The vein expands its lumen when the arm is raised, making it possible to drain blood from the upper limb.

The venous vessels of the chest pass through the intercostal spaces, collecting blood from the chest cavity and abdominal wall.

Intervertebral weaves belong to the tributaries of these vessels and run from the back of the head to the sacral bone.

Anatomy

Rice.
2. Schematic representation of some variants of the formation of the superior vena cava and its sources: a - symmetrically developed internal jugular veins (short trunk of the right brachiocephalic vein), b - asymmetry in the development of the internal jugular veins (long trunk of the right brachiocephalic vein); 1 - internal jugular veins, 2 - right brachiocephalic vein, 3 - left brachiocephalic vein, 4 - superior vena cava.

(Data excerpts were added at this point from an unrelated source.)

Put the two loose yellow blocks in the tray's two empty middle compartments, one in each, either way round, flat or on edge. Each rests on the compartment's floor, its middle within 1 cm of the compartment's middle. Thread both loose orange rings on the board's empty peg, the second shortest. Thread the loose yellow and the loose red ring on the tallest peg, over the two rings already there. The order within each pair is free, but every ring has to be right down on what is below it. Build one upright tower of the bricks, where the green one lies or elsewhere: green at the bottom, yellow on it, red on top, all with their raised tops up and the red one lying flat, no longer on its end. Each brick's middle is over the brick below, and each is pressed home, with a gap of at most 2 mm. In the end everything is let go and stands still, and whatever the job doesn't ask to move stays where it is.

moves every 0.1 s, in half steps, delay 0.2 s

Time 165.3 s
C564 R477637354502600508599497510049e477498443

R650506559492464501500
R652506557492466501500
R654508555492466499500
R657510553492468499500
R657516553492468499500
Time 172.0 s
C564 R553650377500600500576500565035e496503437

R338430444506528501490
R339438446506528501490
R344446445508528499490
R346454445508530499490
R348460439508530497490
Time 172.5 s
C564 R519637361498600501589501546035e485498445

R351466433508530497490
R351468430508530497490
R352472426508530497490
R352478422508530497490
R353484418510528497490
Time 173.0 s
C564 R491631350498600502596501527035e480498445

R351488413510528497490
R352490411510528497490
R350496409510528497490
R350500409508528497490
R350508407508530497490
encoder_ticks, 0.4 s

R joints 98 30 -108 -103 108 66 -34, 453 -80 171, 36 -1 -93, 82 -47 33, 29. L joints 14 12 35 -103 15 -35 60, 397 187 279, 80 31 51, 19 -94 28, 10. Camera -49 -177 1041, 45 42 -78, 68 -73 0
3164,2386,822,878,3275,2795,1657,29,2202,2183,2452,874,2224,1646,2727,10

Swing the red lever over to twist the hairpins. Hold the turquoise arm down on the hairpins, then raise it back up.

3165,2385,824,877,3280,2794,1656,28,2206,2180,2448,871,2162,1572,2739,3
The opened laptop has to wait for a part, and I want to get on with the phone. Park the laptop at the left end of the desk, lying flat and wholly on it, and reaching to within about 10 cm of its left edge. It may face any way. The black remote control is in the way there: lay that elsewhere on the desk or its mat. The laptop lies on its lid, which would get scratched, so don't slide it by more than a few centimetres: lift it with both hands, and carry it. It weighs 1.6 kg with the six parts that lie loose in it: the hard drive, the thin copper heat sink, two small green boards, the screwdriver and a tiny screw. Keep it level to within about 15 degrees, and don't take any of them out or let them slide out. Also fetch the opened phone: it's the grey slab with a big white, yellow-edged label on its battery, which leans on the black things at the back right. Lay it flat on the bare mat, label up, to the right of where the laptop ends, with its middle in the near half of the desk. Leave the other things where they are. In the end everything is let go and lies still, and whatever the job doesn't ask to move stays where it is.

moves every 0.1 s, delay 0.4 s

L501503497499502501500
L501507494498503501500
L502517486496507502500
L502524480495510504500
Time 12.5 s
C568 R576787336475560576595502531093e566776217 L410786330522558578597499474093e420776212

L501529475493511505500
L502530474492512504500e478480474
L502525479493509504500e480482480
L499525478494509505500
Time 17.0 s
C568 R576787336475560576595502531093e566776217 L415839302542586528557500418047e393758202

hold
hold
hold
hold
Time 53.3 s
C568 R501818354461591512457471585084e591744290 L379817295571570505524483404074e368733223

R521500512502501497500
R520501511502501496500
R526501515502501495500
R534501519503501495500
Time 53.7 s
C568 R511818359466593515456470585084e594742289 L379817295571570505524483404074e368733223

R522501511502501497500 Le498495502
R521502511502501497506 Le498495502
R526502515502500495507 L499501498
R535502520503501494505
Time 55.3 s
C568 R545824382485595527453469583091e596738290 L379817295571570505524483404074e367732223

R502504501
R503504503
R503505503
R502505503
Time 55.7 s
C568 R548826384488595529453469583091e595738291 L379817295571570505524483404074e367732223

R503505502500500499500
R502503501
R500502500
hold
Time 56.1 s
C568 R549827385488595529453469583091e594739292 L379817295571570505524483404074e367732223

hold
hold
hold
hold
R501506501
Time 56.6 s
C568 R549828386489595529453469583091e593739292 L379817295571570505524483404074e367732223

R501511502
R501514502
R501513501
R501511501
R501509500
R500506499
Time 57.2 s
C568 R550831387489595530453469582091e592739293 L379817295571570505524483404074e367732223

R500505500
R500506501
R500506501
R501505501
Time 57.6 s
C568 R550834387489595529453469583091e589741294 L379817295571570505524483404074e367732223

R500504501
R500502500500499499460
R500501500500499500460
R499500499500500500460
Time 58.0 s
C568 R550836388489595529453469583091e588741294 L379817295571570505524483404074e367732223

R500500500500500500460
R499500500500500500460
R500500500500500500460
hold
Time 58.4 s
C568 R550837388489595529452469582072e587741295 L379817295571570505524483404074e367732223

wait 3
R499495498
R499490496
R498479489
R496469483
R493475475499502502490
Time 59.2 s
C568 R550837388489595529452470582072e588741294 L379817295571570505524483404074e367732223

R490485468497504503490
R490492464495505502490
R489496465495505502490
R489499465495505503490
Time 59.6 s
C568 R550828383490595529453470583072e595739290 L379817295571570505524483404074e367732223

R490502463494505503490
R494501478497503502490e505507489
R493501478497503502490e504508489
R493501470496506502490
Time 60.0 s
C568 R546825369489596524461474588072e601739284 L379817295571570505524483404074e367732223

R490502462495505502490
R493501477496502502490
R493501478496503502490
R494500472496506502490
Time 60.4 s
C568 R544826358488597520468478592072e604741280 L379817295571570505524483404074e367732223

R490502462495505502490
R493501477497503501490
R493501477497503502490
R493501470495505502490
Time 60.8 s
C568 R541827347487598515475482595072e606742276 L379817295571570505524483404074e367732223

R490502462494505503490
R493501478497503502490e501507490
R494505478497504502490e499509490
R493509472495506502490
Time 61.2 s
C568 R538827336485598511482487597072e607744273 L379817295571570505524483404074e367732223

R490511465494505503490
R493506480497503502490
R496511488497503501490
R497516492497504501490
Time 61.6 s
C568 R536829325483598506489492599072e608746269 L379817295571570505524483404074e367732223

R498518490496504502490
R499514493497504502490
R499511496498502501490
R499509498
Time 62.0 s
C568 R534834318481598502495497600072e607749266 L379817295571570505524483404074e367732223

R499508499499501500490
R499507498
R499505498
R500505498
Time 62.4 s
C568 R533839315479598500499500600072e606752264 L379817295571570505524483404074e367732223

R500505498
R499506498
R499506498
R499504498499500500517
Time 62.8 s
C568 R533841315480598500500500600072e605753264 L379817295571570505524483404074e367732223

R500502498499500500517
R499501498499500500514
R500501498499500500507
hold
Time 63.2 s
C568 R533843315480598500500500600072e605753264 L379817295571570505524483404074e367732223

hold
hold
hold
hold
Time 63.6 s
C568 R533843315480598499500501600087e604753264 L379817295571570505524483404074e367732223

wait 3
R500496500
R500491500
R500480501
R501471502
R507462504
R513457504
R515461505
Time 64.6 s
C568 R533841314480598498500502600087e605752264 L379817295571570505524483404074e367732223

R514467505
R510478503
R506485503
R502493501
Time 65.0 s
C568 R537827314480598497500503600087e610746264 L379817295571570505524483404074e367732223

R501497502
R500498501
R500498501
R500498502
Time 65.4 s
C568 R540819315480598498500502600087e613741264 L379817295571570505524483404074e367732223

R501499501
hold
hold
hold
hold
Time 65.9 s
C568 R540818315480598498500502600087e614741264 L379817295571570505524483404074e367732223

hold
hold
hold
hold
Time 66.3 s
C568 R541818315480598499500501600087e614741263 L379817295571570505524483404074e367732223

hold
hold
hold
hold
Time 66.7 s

Superior vena cava

- a short trunk located in the thoracic cavity, in the upper mediastinum (see). It begins at the level of the cartilage of the first rib at the right edge of the sternum from the confluence of the right and left brachiocephalic veins (vv. brachiocephalicae dext, et sin.). Heading down, it flows into the right atrium at the level of the cartilage of the right third rib. To the left of it is the ascending part of the aorta, to the right it is partially covered by the mediastinal pleura and is adjacent to the right lung. The right phrenic nerve passes through this location. Behind the upper P. v. the root of the right lung is located. At the level of the cartilage of the right second rib, it is covered by the pericardium. Before entering the pericardial cavity in the upper P. v. The azygos vein (v. azygos) flows into it. Some options for the formation of the upper P. v. and its origins are presented in Fig. 2.

Inferior vena cava

begins in the abdominal cavity from the confluence of the right and left common iliac veins (vv. iliacae communes dext, et sin.) at the level of LIV-V and goes up to the right of the aorta, deviating from it to the right to the diaphragm.
At this point it lies in the groove of the inferior vena cava of the liver, and then through an opening in the tendon center of the diaphragm it passes into the chest cavity and flows into the right atrium. Rice.
3. Schematic representation of the trunk and tributaries of the inferior vena cava, the abdominal part of the aorta and its branches: 1 - inferior phrenic artery, 2 - left adrenal gland, 3 - left adrenal vein, 4 - left renal artery, 5 - kidney, 6 - left renal vein , 7 - superior mesenteric artery, 8 - aorta (abdominal part), 9 - inferior mesenteric artery, 10 - left ascending lumbar vein, 11 - left common iliac artery and vein, 12 - median sacral arteries and vein, 13 - right common iliac artery and vein, 14 - right ascending lumbar vein, 15 - right lumbar arteries and veins, 16 - right testicular (ovarian) artery, 17 - right testicular (ovarian) vein, 18 - right renal vein, 19 - right renal artery, 20 - celiac trunk, 21 - inferior vena cava, 22 - hepatic veins. In the lower P. century. drain (Fig. 3) lumbar veins (vv. lumbales), right testicular or ovarian vein (v. testicularis dext. s. ovarica dext.), renal veins (vv. renales), right adrenal vein (v. Suprarenalis dext.) , inferior phrenic veins (vv. phrenicae inf.) and hepatic veins (vv. hepaticae). At the confluence with the lower P. v. of the left hepatic vein lies the venous ligament (lig. venosum), the remnant of the ductus venosus (see).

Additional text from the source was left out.